Accenture Takes a Hit as Federal Spending Tightens
Meanwhile, Accenture’s stock took a nosedive on Thursday, sliding 7.3% after the company admitted that the U.S. government’s belt-tightening is starting to hurt its revenue. CEO Julie Spellman Sweet confirmed during the fiscal Q2 earnings call that the firm has already lost federal contracts due to ongoing government reviews.
Federal Spending Cuts Take a Toll
Federal contracts account for about 8% of Accenture’s global revenue and a significant 16% of its Americas revenue for FY 2024. But with the new administration pushing for a more efficient government, new procurement actions have slowed, directly impacting Accenture’s sales and revenue.
Adding to the pressure, the U.S. General Services Administration has directed federal agencies to reassess contracts with the top 10 highest-paid consulting firms. Any contracts deemed non-essential are on the chopping block. While Accenture argues that its work remains “mission-critical,” Sweet acknowledged the uncertainty surrounding government spending priorities.

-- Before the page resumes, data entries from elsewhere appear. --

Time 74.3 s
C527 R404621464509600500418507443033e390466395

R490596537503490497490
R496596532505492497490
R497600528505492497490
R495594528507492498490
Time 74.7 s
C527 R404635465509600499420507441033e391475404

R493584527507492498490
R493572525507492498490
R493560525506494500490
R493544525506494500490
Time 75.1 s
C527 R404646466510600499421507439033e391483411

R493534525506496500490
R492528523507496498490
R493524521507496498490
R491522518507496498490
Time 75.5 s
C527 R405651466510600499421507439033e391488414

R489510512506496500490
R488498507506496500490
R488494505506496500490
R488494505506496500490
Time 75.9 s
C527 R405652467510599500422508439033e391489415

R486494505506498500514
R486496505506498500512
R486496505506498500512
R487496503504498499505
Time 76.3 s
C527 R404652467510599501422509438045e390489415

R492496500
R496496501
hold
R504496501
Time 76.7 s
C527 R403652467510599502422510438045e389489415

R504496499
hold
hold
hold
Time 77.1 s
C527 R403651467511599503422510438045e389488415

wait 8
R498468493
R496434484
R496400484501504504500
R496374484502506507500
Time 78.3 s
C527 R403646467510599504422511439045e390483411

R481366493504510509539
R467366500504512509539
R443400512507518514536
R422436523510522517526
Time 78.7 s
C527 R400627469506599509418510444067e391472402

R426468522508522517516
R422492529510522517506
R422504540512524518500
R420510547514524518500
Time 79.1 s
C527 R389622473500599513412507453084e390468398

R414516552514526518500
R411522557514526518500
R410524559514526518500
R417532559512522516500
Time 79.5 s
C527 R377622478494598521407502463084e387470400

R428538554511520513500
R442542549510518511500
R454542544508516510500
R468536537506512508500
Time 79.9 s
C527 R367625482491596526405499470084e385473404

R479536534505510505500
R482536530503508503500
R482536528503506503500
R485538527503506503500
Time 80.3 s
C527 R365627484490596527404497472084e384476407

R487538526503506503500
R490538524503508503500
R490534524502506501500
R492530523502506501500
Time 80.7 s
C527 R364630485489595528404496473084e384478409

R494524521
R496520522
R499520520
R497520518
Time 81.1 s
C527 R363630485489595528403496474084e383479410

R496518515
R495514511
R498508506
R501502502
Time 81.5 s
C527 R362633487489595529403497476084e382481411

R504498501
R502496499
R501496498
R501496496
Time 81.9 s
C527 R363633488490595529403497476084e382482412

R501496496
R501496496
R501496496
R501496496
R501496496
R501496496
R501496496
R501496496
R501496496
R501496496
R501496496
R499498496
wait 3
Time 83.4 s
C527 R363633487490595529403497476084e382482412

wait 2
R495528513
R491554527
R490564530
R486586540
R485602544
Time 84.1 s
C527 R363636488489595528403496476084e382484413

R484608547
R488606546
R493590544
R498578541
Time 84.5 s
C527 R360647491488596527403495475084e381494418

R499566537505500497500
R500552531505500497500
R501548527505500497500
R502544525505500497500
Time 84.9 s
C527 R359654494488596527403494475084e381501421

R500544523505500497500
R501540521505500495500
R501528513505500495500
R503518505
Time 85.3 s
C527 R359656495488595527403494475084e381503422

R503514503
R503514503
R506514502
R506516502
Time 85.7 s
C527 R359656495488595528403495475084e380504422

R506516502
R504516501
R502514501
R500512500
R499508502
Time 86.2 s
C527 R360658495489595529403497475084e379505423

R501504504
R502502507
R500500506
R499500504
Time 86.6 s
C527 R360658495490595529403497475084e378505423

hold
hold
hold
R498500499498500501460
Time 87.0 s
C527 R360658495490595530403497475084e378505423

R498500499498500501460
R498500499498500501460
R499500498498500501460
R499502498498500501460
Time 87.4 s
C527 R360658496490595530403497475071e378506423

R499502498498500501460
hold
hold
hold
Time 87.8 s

Stock Tanks Despite Beating Expectations
Even though Accenture managed to beat earnings estimates, reporting $2.82 per share on revenue of $16.66 billion versus expectations of $2.81 per share on $16.62 billion, the market wasn’t impressed. Investors are more worried about the impact of slowing government contracts, causing the stock to plummet nearly 23% in the past month and 14.5% year-to-date.
Trump’s Policies Could Shake Things Up Even More
If there’s one thing that’s certain about Donald Trump’s policies, it’s that they have left nothing untouched, whether it’s global trade, corporate strategy, or geopolitical alliances, his economic shake-ups have sent tremors far and wide.
Global Fallout
From trade wars to tariffs, Trump’s economic policies have forced nations to rethink their strategies. The biggest shock came with his aggressive stance on China, hiking tariffs on imports, cracking down on Chinese tech firms, and triggering a retaliatory response that could likely send ripples through global supply chains. Countries dependent on trade with the U.S. have found themselves stuck in a precarious situation, with many scrambling to negotiate exemptions or forge alternative trade deals.
European nations haven’t had it easy either. Trump’s threats to slap tariffs on EU goods and his push for NATO allies to increase defense spending created tensions, forcing European leaders to rethink their economic and military alliances.
Meanwhile, India, which once enjoyed favorable trade terms, is seeing key benefits stripped away as the Trump administration recalibrated its approach to trade partnerships.
Corporate Chaos
For corporations, Trump’s policies may prove even tougher. The long-term impact of tariffs, regulatory rollbacks, and protectionist policies may created instability as already seen in the case of Nike and Accenture.
Tech firms, too, have been caught in the storm. The Trump administration’s scrutiny of foreign talent through H-1B visa restrictions could have a crippling effect on many Silicon Valley giants – struggle to fill high-skill roles. Meanwhile, manufacturing firms once promised a “Made in America” revival have found supply chain disruptions and increased material costs making domestic production less feasible than ever.
The Last Bit
Economic uncertainty seems to be on the horizon, as companies and countries alike are still figuring out how to absorb the aftershocks of Trump’s policies. From global trade realignments, corporate restructuring, and a shift in diplomatic relations, Trump’s policy upheaval has left a lasting mark, and the full impact is still unfolding.